Nitrogen and hydrogen form ammonia shown by the following equation:

N₂(g) + 3 H₂(g) ⇌ 2 NH₂(g)

Calculate the mass of nitrogen needed to form 6.8 tonnes of ammonia.

Relative atomic masses (Ar): H = 1; N = 14

Answer 12

Step 1 - Work out the number of number of moles of ammonia (Mr of ammonia = 17)

6800000 / 17 = 400000 moles of ammonia

Step 2 - Use the balanced equation and number of moles of ammonia to work out the number of moles of nitrogen

The ratio of nitrogen to ammonia is 1:2

Therefore the number of moles of nitrogen is 400000/2 = 200000

Step 3 - Work out the mass of nitrogen (Mr of N₂ is 28)

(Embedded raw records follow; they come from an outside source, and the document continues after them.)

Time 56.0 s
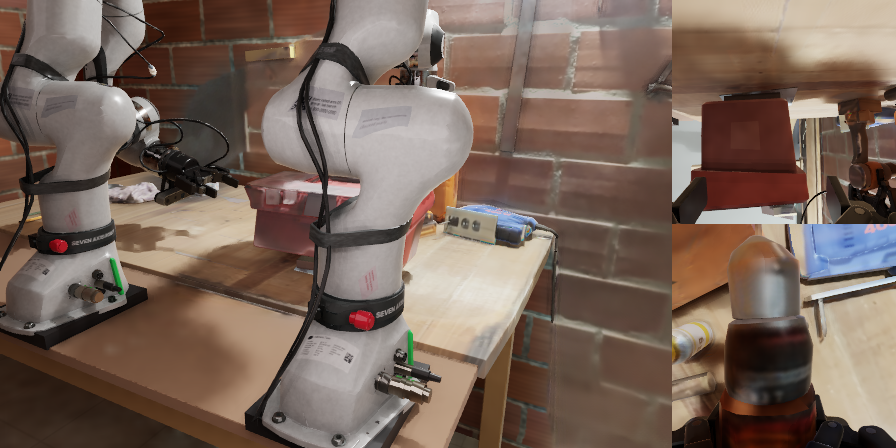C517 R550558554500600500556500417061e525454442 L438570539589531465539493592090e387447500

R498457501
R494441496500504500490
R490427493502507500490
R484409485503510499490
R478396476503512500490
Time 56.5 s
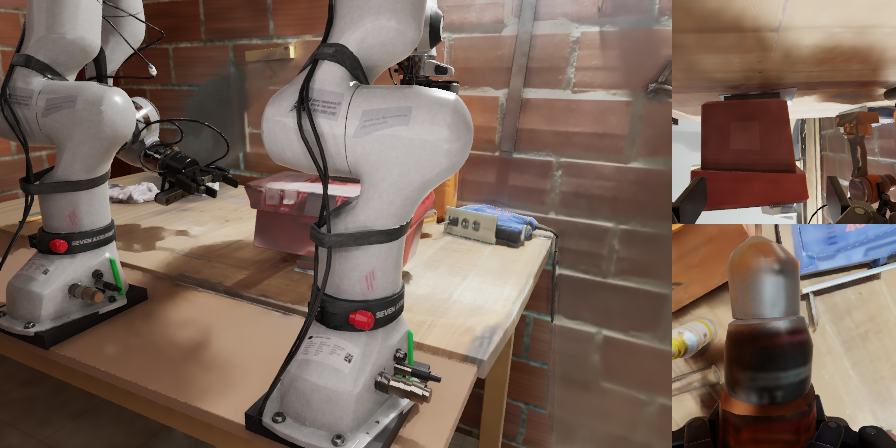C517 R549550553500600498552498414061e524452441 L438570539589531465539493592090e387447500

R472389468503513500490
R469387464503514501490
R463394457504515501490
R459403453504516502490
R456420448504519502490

200000 x 28 = 5600000 g = 5.6 tonnes.

Question 13

State what we mean by a limiting reactant in a chemical reaction

Answer 13

In a chemical reaction involving two reactants, it is common to use an excess of one of the reactants to ensure that all of the other reactant is used. The reactant that is completely used up is called the limiting reactant because it limits the amount of products.

Question 14

Hydrogen peroxide decomposes in water to form water and oxygen. How many grams of oxygen gas will be given off from 40.8 g of hydrogen peroxide?

Answer 14

Step 1: Write the balanced equation 2 H₂O_2(l) → 2 H₂O + O_2(g) Mr of H₂O₂ = 34

Step 2: Number of moles in 40.8 g : 40.8/34 = 1.2 moles

Ratio in the balanced equation of H₂O₂ : O₂ = 2:1

Step 3 :Therefore number of moles of O₂ = 0.6 moles

Step 4: Mass of oxygen = 0.6 x 32 (Mr of O₂) = 19.2

Question 15

Write down the two formulae that link concentration, mole/mass and volume together.

Answer 15

Concentration (g per dm³) = Mass (g)/Volume (dm³)

Concentration (mol per dm³) = nr of moles/volume (dm³)

Question 16

31.0 cm3 of potassium hydroxide solution neutralised 25.0 cm3 of 2.0 moldm−3 nitric acid.

HNO₃ + KOH → KNO₃ + H₂O

Calculate the concentration of the potassium

hydroxide solution in moldm−3

Answer 16

Step 1: Calculate the moles of HNO₃ used = Concentration x volume

2 x 0.025 dm3 (25/1000 to convert the units) = 0.05 moles

Step 2 : Calculate the moles of KOH

Ratio is 1:1 therefore number of moles of KOH = 0.05

Step 3 : Calculate the concentration of KOH

Volume = Moles/concentration; 0.05 / 0.031 = 1.61

Question 17

What is the molar volume of a gas at room temperature and pressure?

Answer 17

1 mole of a gas at room temperature and pressure occupies 24 dm3

Question 18

Why is it not always possible to obtain the theoretical amount of product in a chemical reaction?

Answer 18

The reaction may not go to completion because it is reversible.

Some of the product may be lost when it is separated from the reaction mixture.

Some of the reactants may react in ways different to the expected reaction (side reactions may occur).